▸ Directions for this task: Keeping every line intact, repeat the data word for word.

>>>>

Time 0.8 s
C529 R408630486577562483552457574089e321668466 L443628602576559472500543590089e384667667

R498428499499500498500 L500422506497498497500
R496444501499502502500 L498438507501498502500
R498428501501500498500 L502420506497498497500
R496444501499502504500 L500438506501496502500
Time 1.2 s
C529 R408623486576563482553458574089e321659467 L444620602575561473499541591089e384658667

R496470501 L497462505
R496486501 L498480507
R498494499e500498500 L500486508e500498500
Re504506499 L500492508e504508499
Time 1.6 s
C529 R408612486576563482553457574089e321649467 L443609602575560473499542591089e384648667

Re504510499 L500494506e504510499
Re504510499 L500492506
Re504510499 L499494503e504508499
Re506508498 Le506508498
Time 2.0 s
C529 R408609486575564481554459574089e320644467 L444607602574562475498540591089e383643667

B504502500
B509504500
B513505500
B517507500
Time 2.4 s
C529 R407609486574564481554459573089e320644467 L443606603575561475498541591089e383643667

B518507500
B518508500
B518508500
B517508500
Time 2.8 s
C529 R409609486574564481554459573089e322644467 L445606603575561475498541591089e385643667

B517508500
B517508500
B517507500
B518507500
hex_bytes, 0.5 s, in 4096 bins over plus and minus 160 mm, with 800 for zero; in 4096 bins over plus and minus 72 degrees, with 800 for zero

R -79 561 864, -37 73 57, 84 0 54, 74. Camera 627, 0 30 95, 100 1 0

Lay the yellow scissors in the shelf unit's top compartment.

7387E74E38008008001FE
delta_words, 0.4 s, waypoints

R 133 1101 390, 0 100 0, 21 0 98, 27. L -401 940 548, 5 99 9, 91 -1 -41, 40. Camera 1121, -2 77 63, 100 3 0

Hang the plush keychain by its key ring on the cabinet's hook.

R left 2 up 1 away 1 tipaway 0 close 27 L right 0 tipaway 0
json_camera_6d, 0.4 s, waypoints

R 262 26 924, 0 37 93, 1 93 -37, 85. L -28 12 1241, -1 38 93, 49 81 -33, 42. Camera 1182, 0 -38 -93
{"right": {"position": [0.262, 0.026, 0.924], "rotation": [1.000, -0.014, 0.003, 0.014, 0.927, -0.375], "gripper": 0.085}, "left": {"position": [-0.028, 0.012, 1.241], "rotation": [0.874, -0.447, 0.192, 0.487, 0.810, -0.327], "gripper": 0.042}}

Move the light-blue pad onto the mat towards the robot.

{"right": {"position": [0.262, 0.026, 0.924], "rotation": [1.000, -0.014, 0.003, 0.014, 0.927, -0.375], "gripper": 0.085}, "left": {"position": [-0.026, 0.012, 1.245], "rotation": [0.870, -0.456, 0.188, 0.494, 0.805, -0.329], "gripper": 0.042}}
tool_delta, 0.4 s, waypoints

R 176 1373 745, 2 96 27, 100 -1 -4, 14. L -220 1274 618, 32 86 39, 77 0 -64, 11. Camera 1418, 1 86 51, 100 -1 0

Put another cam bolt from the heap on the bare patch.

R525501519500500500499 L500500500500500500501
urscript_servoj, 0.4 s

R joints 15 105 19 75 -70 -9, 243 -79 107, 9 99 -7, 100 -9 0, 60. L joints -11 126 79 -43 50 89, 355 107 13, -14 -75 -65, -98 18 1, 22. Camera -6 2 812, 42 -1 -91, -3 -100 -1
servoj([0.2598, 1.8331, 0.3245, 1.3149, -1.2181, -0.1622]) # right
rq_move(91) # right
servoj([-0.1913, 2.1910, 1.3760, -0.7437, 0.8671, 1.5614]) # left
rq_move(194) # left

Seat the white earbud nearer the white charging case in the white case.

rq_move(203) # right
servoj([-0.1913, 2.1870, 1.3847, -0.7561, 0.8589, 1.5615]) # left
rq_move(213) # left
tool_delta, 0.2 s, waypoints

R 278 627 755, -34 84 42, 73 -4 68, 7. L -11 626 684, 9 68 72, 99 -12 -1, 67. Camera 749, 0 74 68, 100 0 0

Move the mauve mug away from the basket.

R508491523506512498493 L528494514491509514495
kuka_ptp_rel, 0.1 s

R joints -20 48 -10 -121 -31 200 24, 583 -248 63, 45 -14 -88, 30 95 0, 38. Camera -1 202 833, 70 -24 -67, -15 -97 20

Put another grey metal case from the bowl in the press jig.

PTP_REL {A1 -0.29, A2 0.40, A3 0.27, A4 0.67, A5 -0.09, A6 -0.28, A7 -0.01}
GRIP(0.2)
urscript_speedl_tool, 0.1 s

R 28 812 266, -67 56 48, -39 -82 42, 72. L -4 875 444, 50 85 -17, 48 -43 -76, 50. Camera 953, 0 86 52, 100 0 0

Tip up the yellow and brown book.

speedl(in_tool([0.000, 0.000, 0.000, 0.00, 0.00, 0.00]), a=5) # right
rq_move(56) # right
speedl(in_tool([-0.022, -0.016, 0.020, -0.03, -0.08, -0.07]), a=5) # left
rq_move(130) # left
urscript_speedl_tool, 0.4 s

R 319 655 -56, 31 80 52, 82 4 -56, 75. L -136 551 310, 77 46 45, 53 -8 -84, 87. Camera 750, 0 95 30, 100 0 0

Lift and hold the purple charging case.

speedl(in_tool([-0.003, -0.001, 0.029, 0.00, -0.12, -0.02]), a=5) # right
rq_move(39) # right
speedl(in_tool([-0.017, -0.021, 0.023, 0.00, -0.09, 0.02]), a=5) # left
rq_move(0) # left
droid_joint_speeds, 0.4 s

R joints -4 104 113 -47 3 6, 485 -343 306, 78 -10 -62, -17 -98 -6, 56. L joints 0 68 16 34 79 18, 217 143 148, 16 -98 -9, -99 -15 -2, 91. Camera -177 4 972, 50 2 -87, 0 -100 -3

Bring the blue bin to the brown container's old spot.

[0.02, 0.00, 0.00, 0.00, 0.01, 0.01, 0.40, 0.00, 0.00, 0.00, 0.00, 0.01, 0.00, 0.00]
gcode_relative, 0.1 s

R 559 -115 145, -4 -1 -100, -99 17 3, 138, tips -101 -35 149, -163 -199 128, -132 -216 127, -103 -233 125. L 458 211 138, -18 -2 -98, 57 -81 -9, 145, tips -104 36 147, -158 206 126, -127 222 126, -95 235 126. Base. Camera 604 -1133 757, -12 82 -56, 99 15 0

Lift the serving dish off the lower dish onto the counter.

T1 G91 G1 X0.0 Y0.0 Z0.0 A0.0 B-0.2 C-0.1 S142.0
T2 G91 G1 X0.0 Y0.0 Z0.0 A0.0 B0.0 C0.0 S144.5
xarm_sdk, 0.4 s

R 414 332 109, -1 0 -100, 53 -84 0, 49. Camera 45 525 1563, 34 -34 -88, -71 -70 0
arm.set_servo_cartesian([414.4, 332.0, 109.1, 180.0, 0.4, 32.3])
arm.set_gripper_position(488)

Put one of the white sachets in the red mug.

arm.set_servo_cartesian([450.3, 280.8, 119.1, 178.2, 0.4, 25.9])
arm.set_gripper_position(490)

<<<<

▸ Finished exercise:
Time 0.8 s
C529 R408630486577562483552457574089e321668466 L443628602576559472500543590089e384667667

R498428499499500498500 L500422506497498497500
R496444501499502502500 L498438507501498502500
R498428501501500498500 L502420506497498497500
R496444501499502504500 L500438506501496502500
Time 1.2 s
C529 R408623486576563482553458574089e321659467 L444620602575561473499541591089e384658667

R496470501 L497462505
R496486501 L498480507
R498494499e500498500 L500486508e500498500
Re504506499 L500492508e504508499
Time 1.6 s
C529 R408612486576563482553457574089e321649467 L443609602575560473499542591089e384648667

Re504510499 L500494506e504510499
Re504510499 L500492506
Re504510499 L499494503e504508499
Re506508498 Le506508498
Time 2.0 s
C529 R408609486575564481554459574089e320644467 L444607602574562475498540591089e383643667

B504502500
B509504500
B513505500
B517507500
Time 2.4 s
C529 R407609486574564481554459573089e320644467 L443606603575561475498541591089e383643667

B518507500
B518508500
B518508500
B517508500
Time 2.8 s
C529 R409609486574564481554459573089e322644467 L445606603575561475498541591089e385643667

B517508500
B517508500
B517507500
B518507500
hex_bytes, 0.5 s, in 4096 bins over plus and minus 160 mm, with 800 for zero; in 4096 bins over plus and minus 72 degrees, with 800 for zero

R -79 561 864, -37 73 57, 84 0 54, 74. Camera 627, 0 30 95, 100 1 0

Lay the yellow scissors in the shelf unit's top compartment.

7387E74E38008008001FE
delta_words, 0.4 s, waypoints

R 133 1101 390, 0 100 0, 21 0 98, 27. L -401 940 548, 5 99 9, 91 -1 -41, 40. Camera 1121, -2 77 63, 100 3 0

Hang the plush keychain by its key ring on the cabinet's hook.

R left 2 up 1 away 1 tipaway 0 close 27 L right 0 tipaway 0
json_camera_6d, 0.4 s, waypoints

R 262 26 924, 0 37 93, 1 93 -37, 85. L -28 12 1241, -1 38 93, 49 81 -33, 42. Camera 1182, 0 -38 -93
{"right": {"position": [0.262, 0.026, 0.924], "rotation": [1.000, -0.014, 0.003, 0.014, 0.927, -0.375], "gripper": 0.085}, "left": {"position": [-0.028, 0.012, 1.241], "rotation": [0.874, -0.447, 0.192, 0.487, 0.810, -0.327], "gripper": 0.042}}

Move the light-blue pad onto the mat towards the robot.

{"right": {"position": [0.262, 0.026, 0.924], "rotation": [1.000, -0.014, 0.003, 0.014, 0.927, -0.375], "gripper": 0.085}, "left": {"position": [-0.026, 0.012, 1.245], "rotation": [0.870, -0.456, 0.188, 0.494, 0.805, -0.329], "gripper": 0.042}}
tool_delta, 0.4 s, waypoints

R 176 1373 745, 2 96 27, 100 -1 -4, 14. L -220 1274 618, 32 86 39, 77 0 -64, 11. Camera 1418, 1 86 51, 100 -1 0

Put another cam bolt from the heap on the bare patch.

R525501519500500500499 L500500500500500500501
urscript_servoj, 0.4 s

R joints 15 105 19 75 -70 -9, 243 -79 107, 9 99 -7, 100 -9 0, 60. L joints -11 126 79 -43 50 89, 355 107 13, -14 -75 -65, -98 18 1, 22. Camera -6 2 812, 42 -1 -91, -3 -100 -1
servoj([0.2598, 1.8331, 0.3245, 1.3149, -1.2181, -0.1622]) # right
rq_move(91) # right
servoj([-0.1913, 2.1910, 1.3760, -0.7437, 0.8671, 1.5614]) # left
rq_move(194) # left

Seat the white earbud nearer the white charging case in the white case.

rq_move(203) # right
servoj([-0.1913, 2.1870, 1.3847, -0.7561, 0.8589, 1.5615]) # left
rq_move(213) # left
tool_delta, 0.2 s, waypoints

R 278 627 755, -34 84 42, 73 -4 68, 7. L -11 626 684, 9 68 72, 99 -12 -1, 67. Camera 749, 0 74 68, 100 0 0

Move the mauve mug away from the basket.

R508491523506512498493 L528494514491509514495
kuka_ptp_rel, 0.1 s

R joints -20 48 -10 -121 -31 200 24, 583 -248 63, 45 -14 -88, 30 95 0, 38. Camera -1 202 833, 70 -24 -67, -15 -97 20

Put another grey metal case from the bowl in the press jig.

PTP_REL {A1 -0.29, A2 0.40, A3 0.27, A4 0.67, A5 -0.09, A6 -0.28, A7 -0.01}
GRIP(0.2)
urscript_speedl_tool, 0.1 s

R 28 812 266, -67 56 48, -39 -82 42, 72. L -4 875 444, 50 85 -17, 48 -43 -76, 50. Camera 953, 0 86 52, 100 0 0

Tip up the yellow and brown book.

speedl(in_tool([0.000, 0.000, 0.000, 0.00, 0.00, 0.00]), a=5) # right
rq_move(56) # right
speedl(in_tool([-0.022, -0.016, 0.020, -0.03, -0.08, -0.07]), a=5) # left
rq_move(130) # left
urscript_speedl_tool, 0.4 s

R 319 655 -56, 31 80 52, 82 4 -56, 75. L -136 551 310, 77 46 45, 53 -8 -84, 87. Camera 750, 0 95 30, 100 0 0

Lift and hold the purple charging case.

speedl(in_tool([-0.003, -0.001, 0.029, 0.00, -0.12, -0.02]), a=5) # right
rq_move(39) # right
speedl(in_tool([-0.017, -0.021, 0.023, 0.00, -0.09, 0.02]), a=5) # left
rq_move(0) # left
droid_joint_speeds, 0.4 s

R joints -4 104 113 -47 3 6, 485 -343 306, 78 -10 -62, -17 -98 -6, 56. L joints 0 68 16 34 79 18, 217 143 148, 16 -98 -9, -99 -15 -2, 91. Camera -177 4 972, 50 2 -87, 0 -100 -3

Bring the blue bin to the brown container's old spot.

[0.02, 0.00, 0.00, 0.00, 0.01, 0.01, 0.40, 0.00, 0.00, 0.00, 0.00, 0.01, 0.00, 0.00]
gcode_relative, 0.1 s

R 559 -115 145, -4 -1 -100, -99 17 3, 138, tips -101 -35 149, -163 -199 128, -132 -216 127, -103 -233 125. L 458 211 138, -18 -2 -98, 57 -81 -9, 145, tips -104 36 147, -158 206 126, -127 222 126, -95 235 126. Base. Camera 604 -1133 757, -12 82 -56, 99 15 0

Lift the serving dish off the lower dish onto the counter.

T1 G91 G1 X0.0 Y0.0 Z0.0 A0.0 B-0.2 C-0.1 S142.0
T2 G91 G1 X0.0 Y0.0 Z0.0 A0.0 B0.0 C0.0 S144.5
xarm_sdk, 0.4 s

R 414 332 109, -1 0 -100, 53 -84 0, 49. Camera 45 525 1563, 34 -34 -88, -71 -70 0
arm.set_servo_cartesian([414.4, 332.0, 109.1, 180.0, 0.4, 32.3])
arm.set_gripper_position(488)

Put one of the white sachets in the red mug.

arm.set_servo_cartesian([450.3, 280.8, 119.1, 178.2, 0.4, 25.9])
arm.set_gripper_position(490)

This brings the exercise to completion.